New asset inventory module

The team is always working to improve the process and, starting in October, will add a new asset inventory module in Scope. An asset inventory is the foundation for proactive threat exposure management and will be offered as part of the standard services at no cost. The module provides a centralized, accurate, and risk-rated view of all known assets to help organizations prioritize by asset risk.


At launch, the service will be available to clients in the eVMP program and clients with access to CrowdStrike and SentinelOne consoles. The team will integrate with a handful of data providers that will pull in the data, and clients also will be able to manually upload and edit their own asset details, in bulk or individually, to keep the inventory accurate and complete. 


In the module, clients will see key details, such as asset name, data provider, and risk score, and can click on any asset for deeper context. The drill-down views connect alerts, tickets, and vulnerabilities to an asset to allow clients to see the asset’s history, related risks, and patterns over time. The risk score page includes the components that make up the Risk Score — a proprietary risk scoring mechanism that is calculated using alerts, vulnerabilities, observed threats, and known defenses to give clients a clear, prioritized sense of which assets pose the greatest exposure for the organization.


Following launch, the team will continue to add functionality for sidecar agents, motor data sources, analysis workflows, and other automation. The team welcomes feedback from clients on the new module.
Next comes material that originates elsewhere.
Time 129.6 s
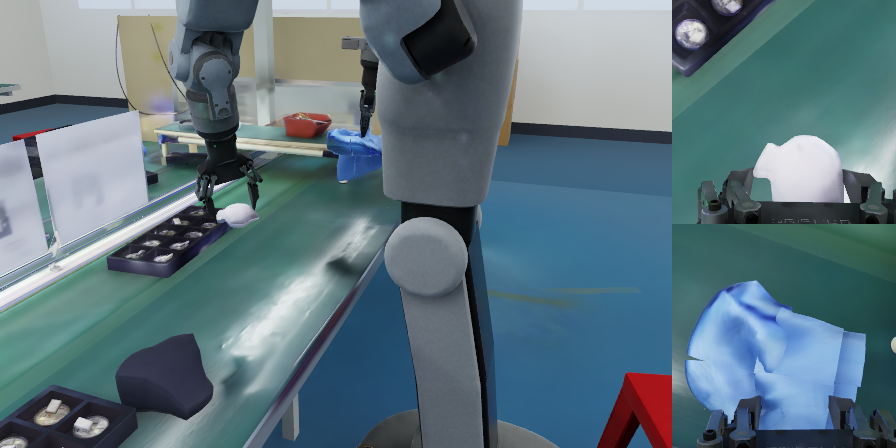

About the Pondurance threat intelligence team

The Pondurance threat intelligence team consists of cybersecurity experts across our organization dedicated to providing exceptional threat intelligence research and insights to optimize the efficacy of proactive threat prevention efforts, as well as threat detection and response. By monitoring emerging cybersecurity trends and collaborating with our SOC, we provide real-time insights and actionable intelligence. Through knowledge sharing and advisory posts, we empower organizations to strengthen their cybersecurity posture and foster a more secure digital landscape.